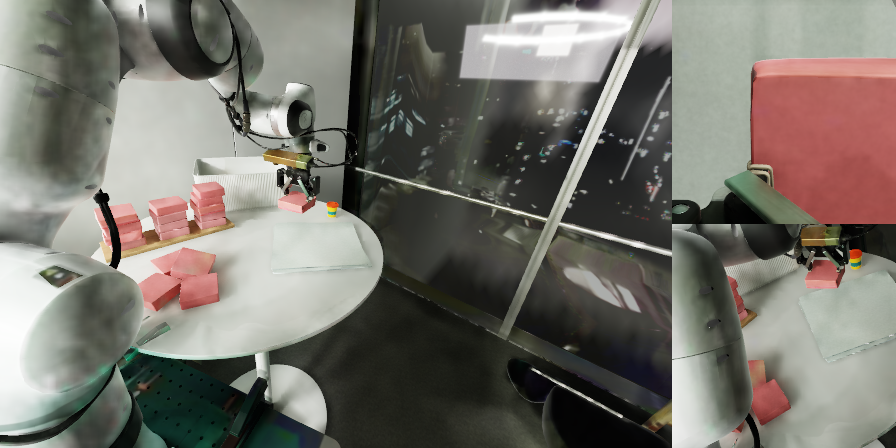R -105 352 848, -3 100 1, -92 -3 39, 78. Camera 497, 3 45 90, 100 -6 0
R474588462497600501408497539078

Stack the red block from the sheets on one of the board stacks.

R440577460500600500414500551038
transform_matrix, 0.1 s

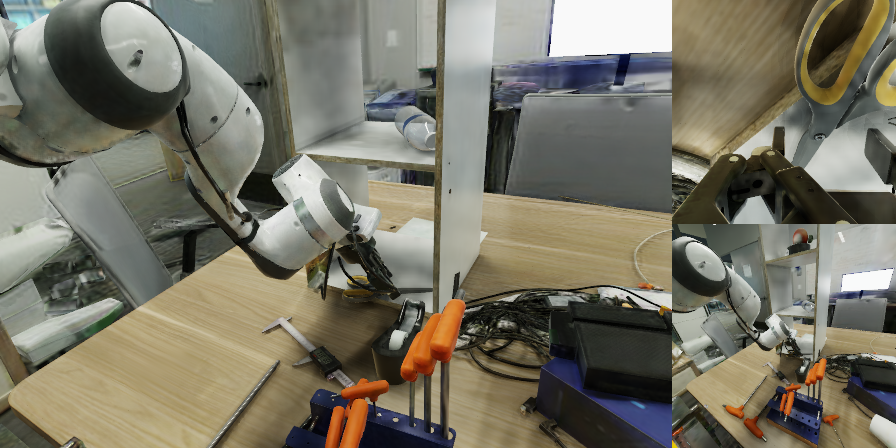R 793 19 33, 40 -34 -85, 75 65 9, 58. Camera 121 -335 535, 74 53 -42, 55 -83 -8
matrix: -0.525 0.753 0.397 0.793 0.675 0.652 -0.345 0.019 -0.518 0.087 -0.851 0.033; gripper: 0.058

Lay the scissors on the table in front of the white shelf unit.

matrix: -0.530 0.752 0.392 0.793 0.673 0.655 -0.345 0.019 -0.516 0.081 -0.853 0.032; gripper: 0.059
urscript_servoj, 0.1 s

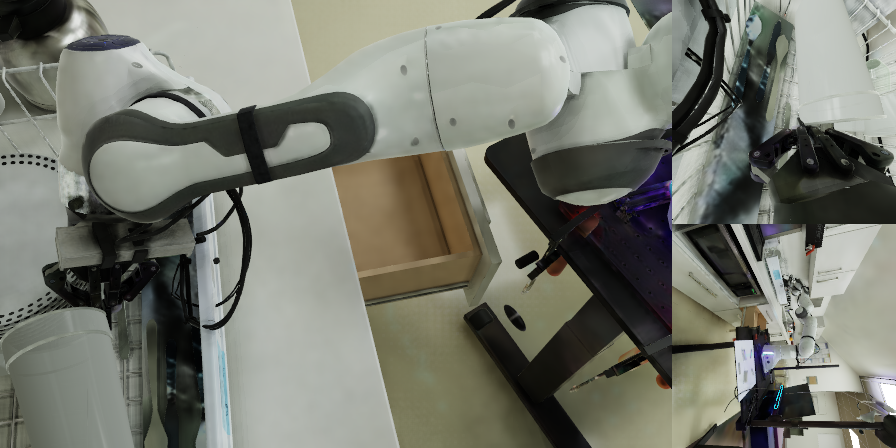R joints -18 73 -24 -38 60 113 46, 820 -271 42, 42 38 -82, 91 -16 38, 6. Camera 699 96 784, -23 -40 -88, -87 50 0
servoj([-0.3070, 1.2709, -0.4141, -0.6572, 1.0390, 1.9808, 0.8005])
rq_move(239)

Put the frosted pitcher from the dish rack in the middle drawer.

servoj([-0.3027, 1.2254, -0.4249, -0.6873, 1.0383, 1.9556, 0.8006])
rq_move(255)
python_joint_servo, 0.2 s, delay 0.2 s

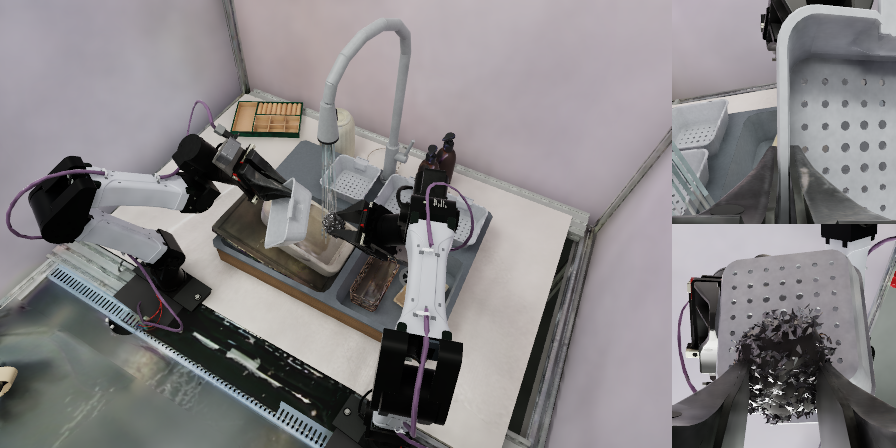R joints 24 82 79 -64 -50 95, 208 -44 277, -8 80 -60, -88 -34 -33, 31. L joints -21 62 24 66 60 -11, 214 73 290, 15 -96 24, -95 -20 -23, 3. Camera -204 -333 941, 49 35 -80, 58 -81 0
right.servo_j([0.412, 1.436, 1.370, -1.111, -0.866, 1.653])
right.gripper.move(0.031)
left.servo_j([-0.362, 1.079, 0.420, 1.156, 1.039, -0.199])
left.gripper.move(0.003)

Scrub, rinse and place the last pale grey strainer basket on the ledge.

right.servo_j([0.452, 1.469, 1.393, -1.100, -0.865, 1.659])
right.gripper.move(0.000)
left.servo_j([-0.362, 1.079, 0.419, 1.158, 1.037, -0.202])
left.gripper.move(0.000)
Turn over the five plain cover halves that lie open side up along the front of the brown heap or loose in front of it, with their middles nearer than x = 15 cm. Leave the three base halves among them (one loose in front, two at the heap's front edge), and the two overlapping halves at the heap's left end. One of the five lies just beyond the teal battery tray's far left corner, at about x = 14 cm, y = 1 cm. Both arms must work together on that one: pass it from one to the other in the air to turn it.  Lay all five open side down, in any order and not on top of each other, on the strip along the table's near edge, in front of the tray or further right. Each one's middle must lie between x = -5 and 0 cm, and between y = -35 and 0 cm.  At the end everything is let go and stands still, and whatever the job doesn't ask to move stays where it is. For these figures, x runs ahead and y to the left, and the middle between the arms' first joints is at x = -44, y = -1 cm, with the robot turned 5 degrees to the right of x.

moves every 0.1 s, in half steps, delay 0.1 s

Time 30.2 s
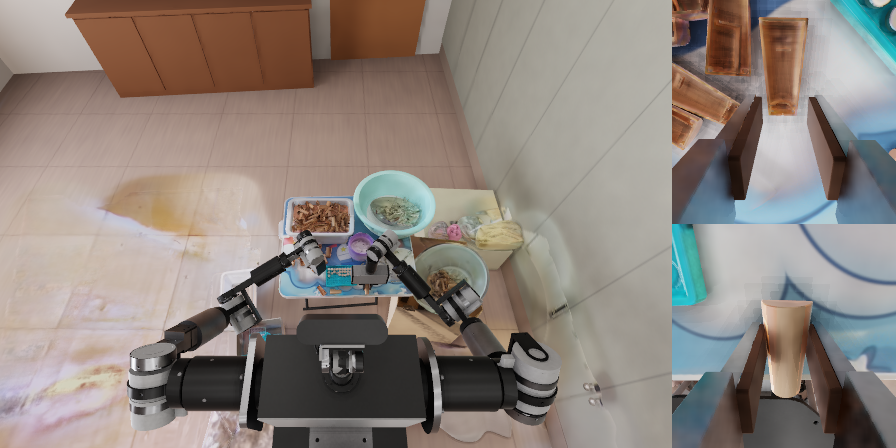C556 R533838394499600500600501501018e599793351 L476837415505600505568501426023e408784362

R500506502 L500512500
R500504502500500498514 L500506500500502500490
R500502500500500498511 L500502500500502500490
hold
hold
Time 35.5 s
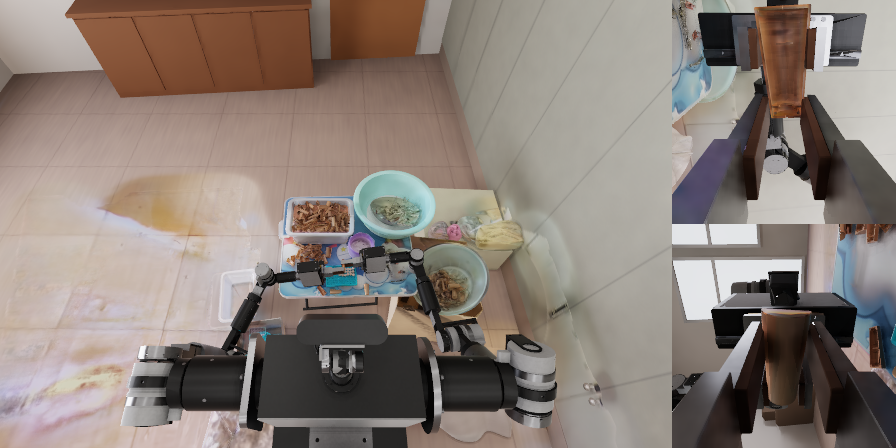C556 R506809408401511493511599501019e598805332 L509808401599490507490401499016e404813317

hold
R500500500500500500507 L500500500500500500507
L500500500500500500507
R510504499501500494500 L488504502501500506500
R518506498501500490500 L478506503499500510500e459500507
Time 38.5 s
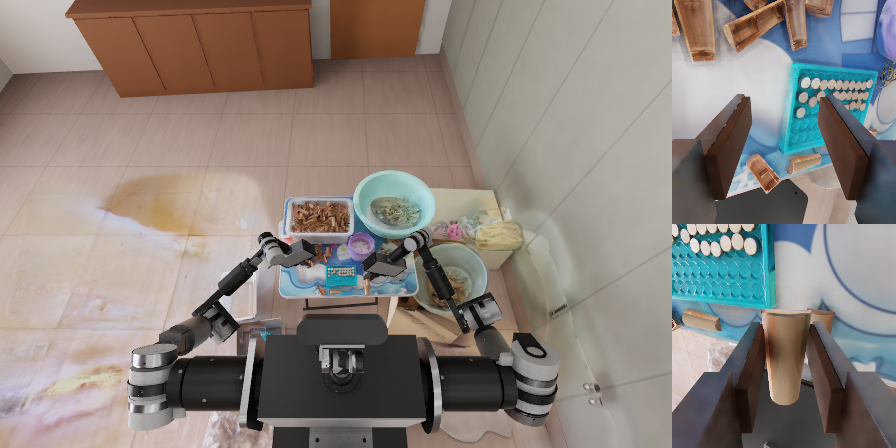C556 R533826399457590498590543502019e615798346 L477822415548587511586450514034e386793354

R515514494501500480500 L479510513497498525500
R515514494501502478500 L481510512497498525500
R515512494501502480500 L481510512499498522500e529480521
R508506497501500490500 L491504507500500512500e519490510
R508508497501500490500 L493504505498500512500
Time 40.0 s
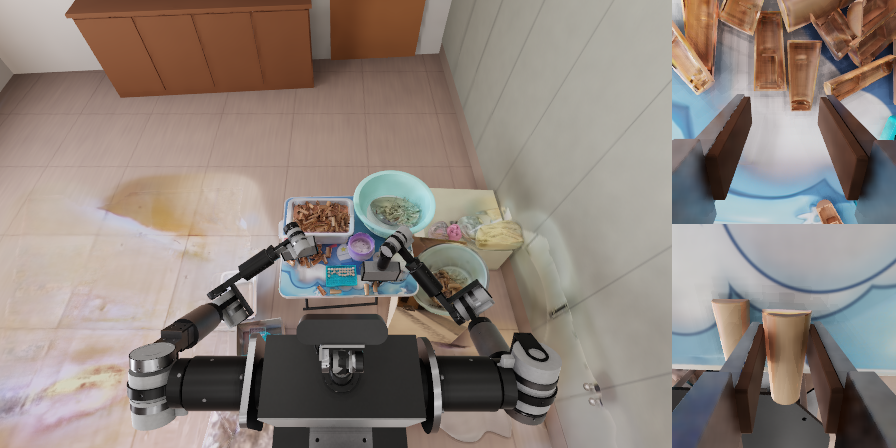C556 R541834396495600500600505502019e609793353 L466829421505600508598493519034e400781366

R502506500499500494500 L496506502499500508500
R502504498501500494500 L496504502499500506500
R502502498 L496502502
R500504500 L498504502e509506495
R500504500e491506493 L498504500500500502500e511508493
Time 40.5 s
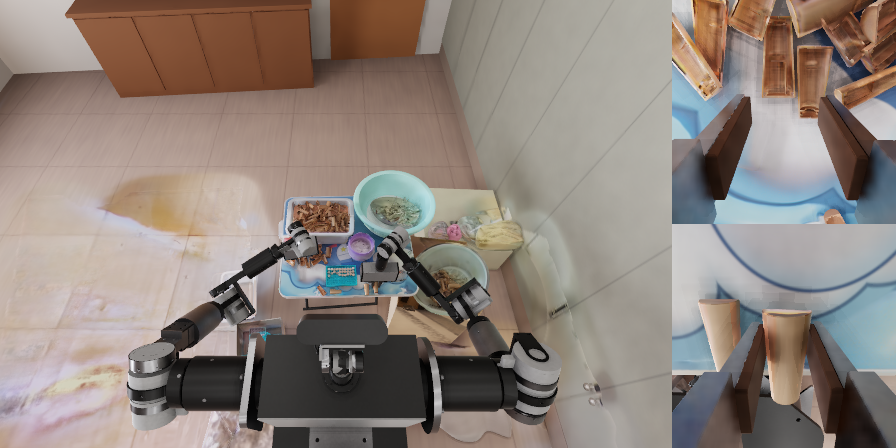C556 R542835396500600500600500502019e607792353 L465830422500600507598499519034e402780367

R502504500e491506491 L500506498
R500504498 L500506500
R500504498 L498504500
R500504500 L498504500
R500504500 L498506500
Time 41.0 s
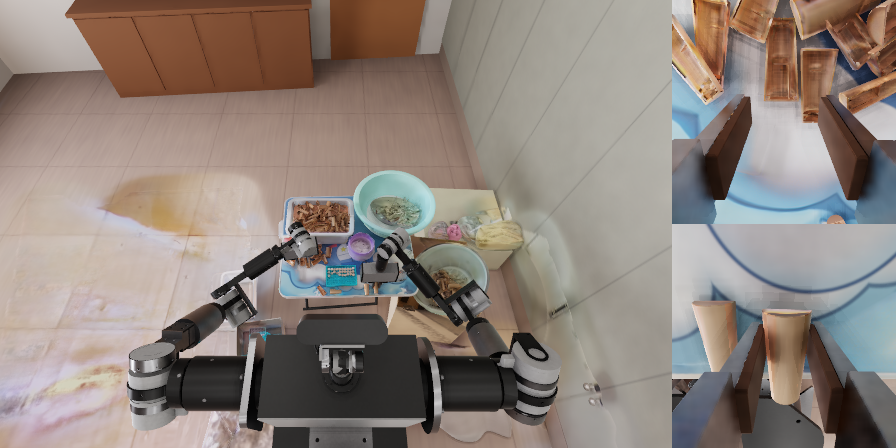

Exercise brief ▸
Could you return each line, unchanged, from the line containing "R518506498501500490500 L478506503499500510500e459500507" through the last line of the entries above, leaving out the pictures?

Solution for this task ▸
R518506498501500490500 L478506503499500510500e459500507
Time 38.5 s
C556 R533826399457590498590543502019e615798346 L477822415548587511586450514034e386793354

R515514494501500480500 L479510513497498525500
R515514494501502478500 L481510512497498525500
R515512494501502480500 L481510512499498522500e529480521
R508506497501500490500 L491504507500500512500e519490510
R508508497501500490500 L493504505498500512500
Time 40.0 s
C556 R541834396495600500600505502019e609793353 L466829421505600508598493519034e400781366

R502506500499500494500 L496506502499500508500
R502504498501500494500 L496504502499500506500
R502502498 L496502502
R500504500 L498504502e509506495
R500504500e491506493 L498504500500500502500e511508493
Time 40.5 s
C556 R542835396500600500600500502019e607792353 L465830422500600507598499519034e402780367

R502504500e491506491 L500506498
R500504498 L500506500
R500504498 L498504500
R500504500 L498504500
R500504500 L498506500
Time 41.0 s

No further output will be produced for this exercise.